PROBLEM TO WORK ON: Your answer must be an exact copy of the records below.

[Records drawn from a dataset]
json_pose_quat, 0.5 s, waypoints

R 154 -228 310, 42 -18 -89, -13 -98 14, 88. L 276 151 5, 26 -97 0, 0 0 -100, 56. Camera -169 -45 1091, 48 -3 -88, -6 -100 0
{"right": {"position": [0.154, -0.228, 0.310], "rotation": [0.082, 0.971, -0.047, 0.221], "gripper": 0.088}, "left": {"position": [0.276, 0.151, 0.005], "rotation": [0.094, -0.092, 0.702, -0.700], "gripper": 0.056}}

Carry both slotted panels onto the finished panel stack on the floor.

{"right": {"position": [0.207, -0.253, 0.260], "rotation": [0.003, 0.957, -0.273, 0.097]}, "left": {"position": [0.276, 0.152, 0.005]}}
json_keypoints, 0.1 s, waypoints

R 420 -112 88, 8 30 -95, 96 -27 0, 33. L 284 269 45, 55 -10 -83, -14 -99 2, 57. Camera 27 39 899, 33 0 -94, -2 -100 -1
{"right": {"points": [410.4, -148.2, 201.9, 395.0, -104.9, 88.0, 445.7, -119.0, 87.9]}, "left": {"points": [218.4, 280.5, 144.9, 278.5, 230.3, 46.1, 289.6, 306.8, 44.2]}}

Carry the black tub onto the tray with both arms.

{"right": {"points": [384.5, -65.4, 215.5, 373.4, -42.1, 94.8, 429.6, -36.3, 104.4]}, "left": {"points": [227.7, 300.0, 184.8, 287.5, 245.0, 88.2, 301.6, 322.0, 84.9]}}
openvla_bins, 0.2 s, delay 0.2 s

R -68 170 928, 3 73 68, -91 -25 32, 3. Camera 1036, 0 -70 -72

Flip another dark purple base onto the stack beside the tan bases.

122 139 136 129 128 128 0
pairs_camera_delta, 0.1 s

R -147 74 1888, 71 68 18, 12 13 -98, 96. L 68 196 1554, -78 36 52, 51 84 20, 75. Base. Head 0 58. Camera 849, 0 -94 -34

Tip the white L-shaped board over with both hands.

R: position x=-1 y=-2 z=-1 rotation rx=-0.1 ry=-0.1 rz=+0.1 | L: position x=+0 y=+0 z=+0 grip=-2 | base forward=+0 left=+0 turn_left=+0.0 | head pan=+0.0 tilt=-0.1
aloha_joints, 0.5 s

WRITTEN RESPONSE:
json_pose_quat, 0.5 s, waypoints

R 154 -228 310, 42 -18 -89, -13 -98 14, 88. L 276 151 5, 26 -97 0, 0 0 -100, 56. Camera -169 -45 1091, 48 -3 -88, -6 -100 0
{"right": {"position": [0.154, -0.228, 0.310], "rotation": [0.082, 0.971, -0.047, 0.221], "gripper": 0.088}, "left": {"position": [0.276, 0.151, 0.005], "rotation": [0.094, -0.092, 0.702, -0.700], "gripper": 0.056}}

Carry both slotted panels onto the finished panel stack on the floor.

{"right": {"position": [0.207, -0.253, 0.260], "rotation": [0.003, 0.957, -0.273, 0.097]}, "left": {"position": [0.276, 0.152, 0.005]}}
json_keypoints, 0.1 s, waypoints

R 420 -112 88, 8 30 -95, 96 -27 0, 33. L 284 269 45, 55 -10 -83, -14 -99 2, 57. Camera 27 39 899, 33 0 -94, -2 -100 -1
{"right": {"points": [410.4, -148.2, 201.9, 395.0, -104.9, 88.0, 445.7, -119.0, 87.9]}, "left": {"points": [218.4, 280.5, 144.9, 278.5, 230.3, 46.1, 289.6, 306.8, 44.2]}}

Carry the black tub onto the tray with both arms.

{"right": {"points": [384.5, -65.4, 215.5, 373.4, -42.1, 94.8, 429.6, -36.3, 104.4]}, "left": {"points": [227.7, 300.0, 184.8, 287.5, 245.0, 88.2, 301.6, 322.0, 84.9]}}
openvla_bins, 0.2 s, delay 0.2 s

R -68 170 928, 3 73 68, -91 -25 32, 3. Camera 1036, 0 -70 -72

Flip another dark purple base onto the stack beside the tan bases.

122 139 136 129 128 128 0
pairs_camera_delta, 0.1 s

R -147 74 1888, 71 68 18, 12 13 -98, 96. L 68 196 1554, -78 36 52, 51 84 20, 75. Base. Head 0 58. Camera 849, 0 -94 -34

Tip the white L-shaped board over with both hands.

R: position x=-1 y=-2 z=-1 rotation rx=-0.1 ry=-0.1 rz=+0.1 | L: position x=+0 y=+0 z=+0 grip=-2 | base forward=+0 left=+0 turn_left=+0.0 | head pan=+0.0 tilt=-0.1
aloha_joints, 0.5 s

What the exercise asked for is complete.